We can think of $z_v$ as specifying the position of the vertices on the real line. We are penalized $c_{uv} |z_u - z_v|$ for each edge $(u,v)$. Furthermore, $z_s = 1$ and $z_t = 0$. From this description, it is evident that there is no reason to put any vertex beyond the interval $[0,1]$.

If $z_v \in \{0,1\}$ for all $v$, then we can think of the $z_v$ as specifying a cut: one side (which includes $s$) consists of all $v$ such that $z_v = 1$, and the other side (which includes $t$) consists of all $v$ such that $z_v = 0$. If we allow general $z_v \in [0,1]$, then we can think of it as a "fractional cut".

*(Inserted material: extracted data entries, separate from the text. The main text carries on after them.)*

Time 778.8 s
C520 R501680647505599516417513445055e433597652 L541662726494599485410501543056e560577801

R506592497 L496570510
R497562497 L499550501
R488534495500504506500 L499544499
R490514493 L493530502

It is natural to ask whether fractional cuts are better than cuts. It turns out that they aren't. The simplest way to see this (same proof as in Luca Trevisan's lecture notes) is to construct the cut randomly: choose a threshold uniformly at random in $[0,1]$, and use it to partition the vertices into those left of the threshold and those right of the threshold. The probability that two vertices $u,v$ are in different sides of the cut is exactly $|z_u - z_v|$, and so the expected weight of the cut is $\sum_{uv} c_{uv} |z_u - z_v|$.

This is a very simple example of the metric method in the design of algorithms.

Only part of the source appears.